Sometimes, a controlling client isn’t so bad. They know what they want down to the last detail, so you can get a project done quickly, get paid, and move on. Controllers become difficult clients when they try to completely take over. They don’t have the same skills as you, but they are still sure they could do a better job.
If you have ever delivered a project and then had trouble collecting payment, you have come up against a dodger client. They may offer excuses, or simply stop replying.
In this case, an ounce of prevention is worth a pound of cure, as they say. It is best to set up a payment schedule, including a down payment, so you aren’t left hanging after delivering your work.
Tips & strategies for communicating with difficult clients
No matter what type of difficult client you are dealing with, laying the groundwork for good communication is the key to getting past uncomfortable situations. Here are some basic tips for setting up strong working relationships, even with difficult clients.
You should expect honesty from your clients, and you should always be upfront with them. Talk about what your strengths as a freelancer are, how long it will take to complete a project and your work process.
Don’t promise things you can’t deliver, and ask them for the same courtesy. Honesty sets up trust, which is vital in a business partnership.
Communicate your working hours and stick to that schedule. Some freelancers prefer to work evenings and weekends, but this is not true of every gig worker. Let your clients know when and how they can get a hold of you, and when they can’t. You should set similar boundaries regarding timelines, payments, and taking on new work.
It can be tempting to shut down with difficult clients. You might feel you are right, or annoyed that the client seems to be taking advantage of you. This is true sometimes, but other times, asking some simple questions can help you figure out what is really going on and address the problem before it becomes bigger.
Be the expert.
When you are done listening, remember that you were hired for a reason. You have skills that your client does not, and you can help direct the project in the direction it needs to go. Be polite, but assertive.
Use multiple tools.
Not everyone communicates exactly the same. As you work with difficult clients, you will start to learn their preferences, but it is important to remember in the beginning that, while texting might be your preference, an older client may do better on the phone.

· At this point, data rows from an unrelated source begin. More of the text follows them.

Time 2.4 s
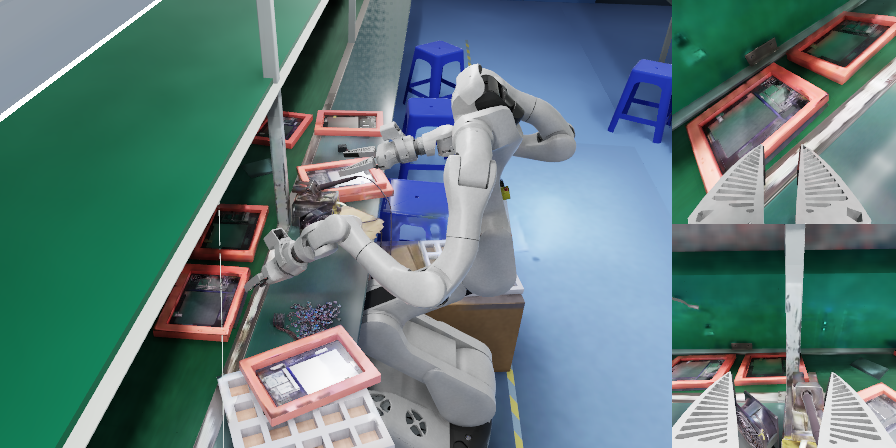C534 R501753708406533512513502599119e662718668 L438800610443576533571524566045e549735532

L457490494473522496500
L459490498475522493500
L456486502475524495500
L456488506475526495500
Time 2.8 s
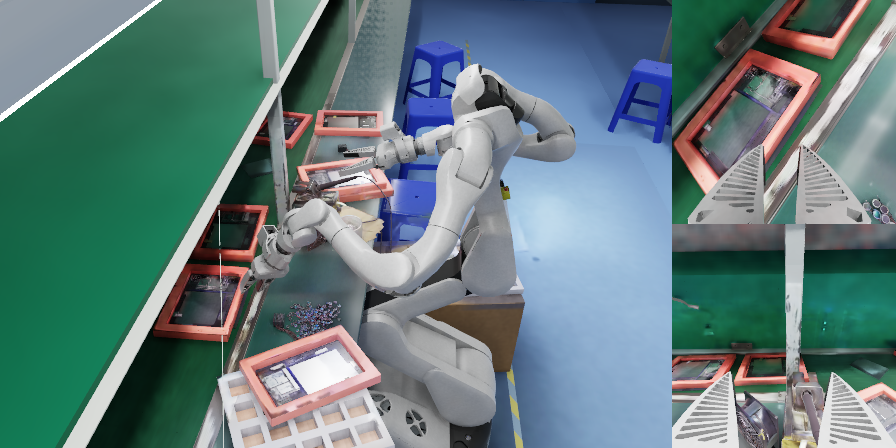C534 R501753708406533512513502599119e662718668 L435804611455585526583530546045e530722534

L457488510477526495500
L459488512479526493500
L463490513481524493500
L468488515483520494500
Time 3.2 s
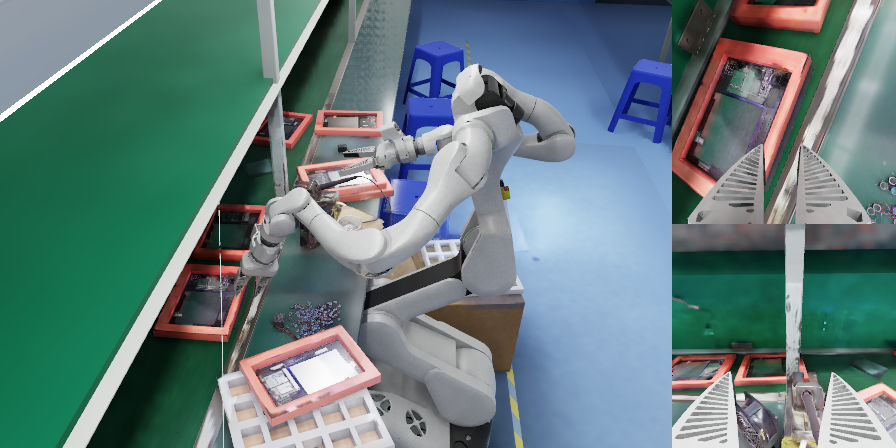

Video calls work in some cases, but other times, when feasible, a face-to-face meeting might be worth the trouble. Important documents like contracts, deadlines and approvals should all be written through email, so you have something to reference. Choose the tool that works for both the personality of the client and the situation at hand.
How to vet prospective clients to avoid the difficult ones
It is so much better to avoid difficult clients altogether. How do you do that? Millo has an in-depth article on attracting the right kinds of clients, but I will boil down some of the key takeaways here.
First, pay attention to your messaging. Your website, portfolio, resume and marketing materials should all be directed towards the niche clients you want to attract. You’ve worked hard to narrow your expertise, be prepared to showcase that! High-quality marketing will attract high-quality clients, so invest in this part of your business.
Second, be sure to have an effective onboarding process. You can weed out a lot of difficult clients just by communicating your expectations, pricing and processes up front.
Finally, rely on your network to help you find the best clients. Create a referral program, offering incentives to your current favorite clients. Odds are they work around like-minded people who would be happy to have your services. You can also ask around before taking on new clients. Referrals and reviews go both ways.
Deal with difficult clients properly
Difficult clients are inevitable, but recognizing the problem, communicating clearly, setting boundaries, and standing up for yourself can help you get through those tough situations.